The next time operator|| is called, check to see if the operands are the same as the last time it was called. If they are, simply return the last result that you stored. Otherwise, compute a new result.

That should do the trick. The nasty part is that it requires copying the operands to other variables, which could be costly depending on the circumstances. Howver, if the variables are immutable, you could just keep pointers to the operands, which would be a little cheaper.

If you want to take this even further, you could use a map or something to store the operands and results of multiple previous calls. That way this will work if you need to do this for several distinct computations.


To do this kind of stuff, it is pretty clear that you need some sort of global knowledge. In other words, you will have to construct some sort of global or semi-global structure that keeps a record of the operations / expressions.

I would suggest you construct a graph (perhaps with BGL) where nodes are expressions (variables being a special case of a zero-arity operator). If you connect each operand as an incident vertex to the operator's vertex, you can construct a graph. Later, when it is time to actually evaluate the expression, you can first traverse the graph with some pruning rules such that redundant operations are eliminated. If you make sure that none of the vertices in the graph get duplicated, then the pruning is implicit, I would guess.

If you want to avoid using global data, I could suggest you use an expression manager class of some sort and register all the operations to it. For example, like this:

int main() {
  expression_handler expression; //have some class to handle a sequence of operations.

  expression
  << (ij||kl)
  << (ij||cd)
  << ....
  << T(i,j,k,l)*(ij||kl); //register all the expressions, in order.

  expression.evaluate(); //evaluate the expression (possibly optimizing the graph before)

  return 0;
};


I would do it as a combination of Ken and Mikael's suggestions. This kind of stuff is pretty easy with operator overloading particularly when you have custom types on each side.

  1. the Bra::operator || method returns a temporary object ExpressionHandle.

  2. When it creates the ExpressionHandle, it also registers the ExpressionBody internally with a global store (this lets you avoid having to use instance variables but means you have to retain all your expressions until the end of the program or an explicit release).

  3. ExpressionBody objects are both a declaration (expression tree) and an optional result. You can use lazy techniques to only evaluate them when they are eventually called.

  4. Invoking an ExpressionBody occurs when an ExpressionHandle is created by a line like

    T(i,j,k,l)*(ij||kl);

  5. The (ij||kl) above would create an ExpressionBody and seek to register it but find an existing global one, so just return an ExpressionHandle pointing to the global instance.

  6. operator*(const ExpressionHandle&, blah) would ask the ExpressionBody to return its result, at which point it either returns a cached result or performs the first evaluation and caches it.


It's the compilers job to decide if the expression needs to be re-evaluated or can be re-used from previous evaluation. Let the compiler do its job.
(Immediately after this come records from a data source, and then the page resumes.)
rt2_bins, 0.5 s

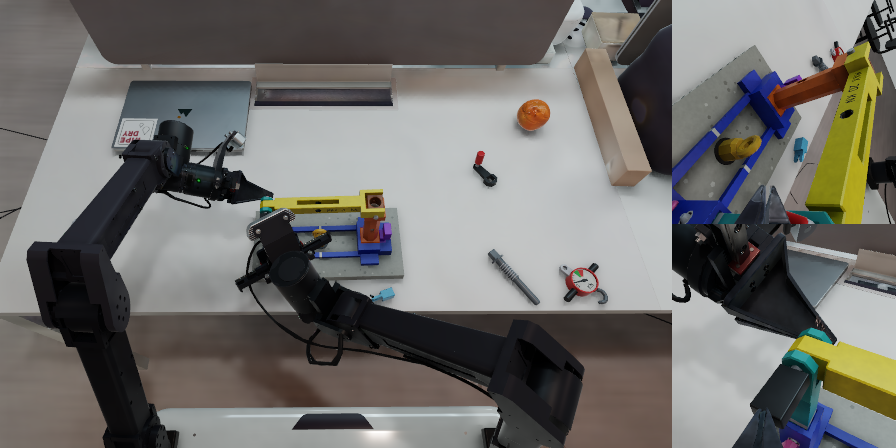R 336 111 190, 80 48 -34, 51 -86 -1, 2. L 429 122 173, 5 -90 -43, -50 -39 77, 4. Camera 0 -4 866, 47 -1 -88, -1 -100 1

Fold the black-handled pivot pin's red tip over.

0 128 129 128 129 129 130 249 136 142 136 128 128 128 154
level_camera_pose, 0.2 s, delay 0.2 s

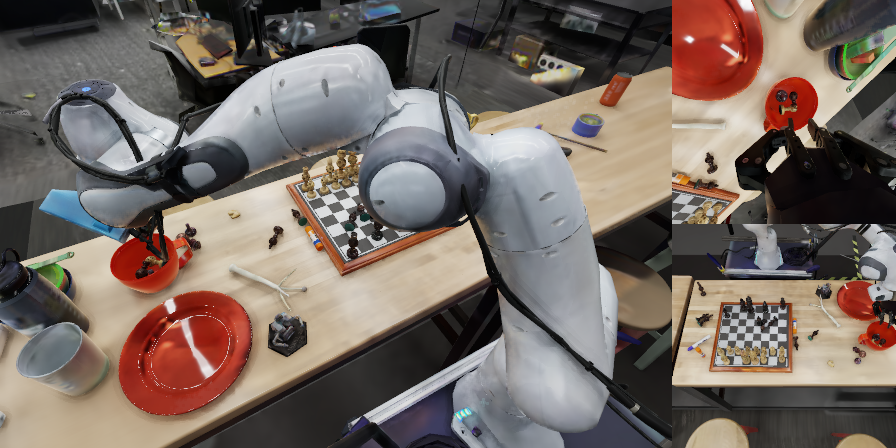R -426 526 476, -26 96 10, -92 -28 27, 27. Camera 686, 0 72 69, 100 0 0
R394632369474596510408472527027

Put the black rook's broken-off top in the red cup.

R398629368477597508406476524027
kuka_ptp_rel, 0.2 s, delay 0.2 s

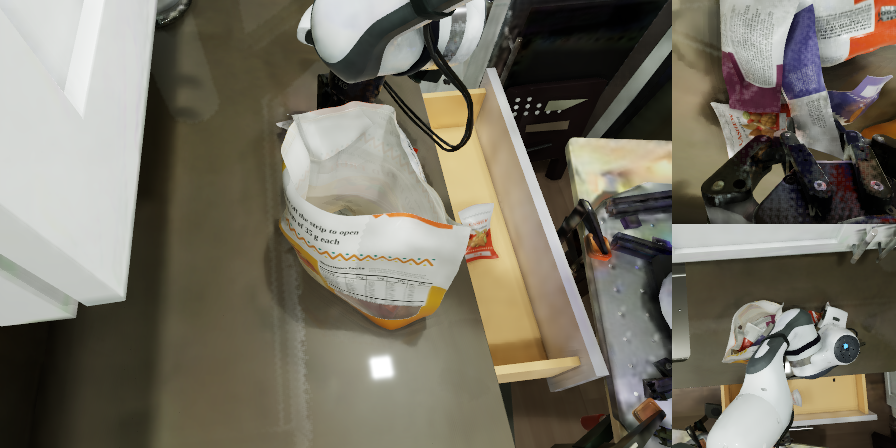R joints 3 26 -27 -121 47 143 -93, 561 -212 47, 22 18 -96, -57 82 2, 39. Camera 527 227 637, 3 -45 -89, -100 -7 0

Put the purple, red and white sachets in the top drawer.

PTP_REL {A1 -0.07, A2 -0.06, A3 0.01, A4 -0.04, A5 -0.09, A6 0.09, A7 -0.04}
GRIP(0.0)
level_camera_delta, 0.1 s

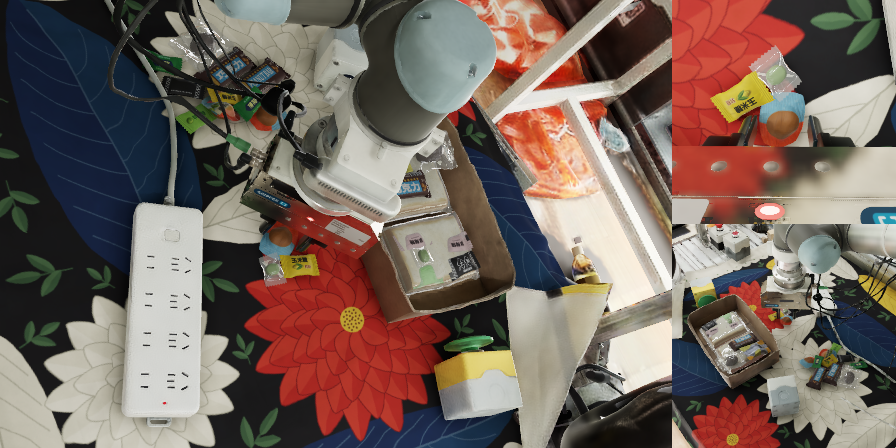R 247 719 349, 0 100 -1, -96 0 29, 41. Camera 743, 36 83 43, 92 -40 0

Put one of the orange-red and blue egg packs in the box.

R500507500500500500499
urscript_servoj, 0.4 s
You should concentrate on expressing yourself as concisely and clearly as possible (whether you use variables or not is totally dependent on you and the context). But if an expression uses unchanged objects (ie objects that have not been assigned too or modified by the use of a non cost method) then the compiler is likely to optimize away and re-calculation of the same expression.

Note. To help the compiler make sure properly mark methods as const.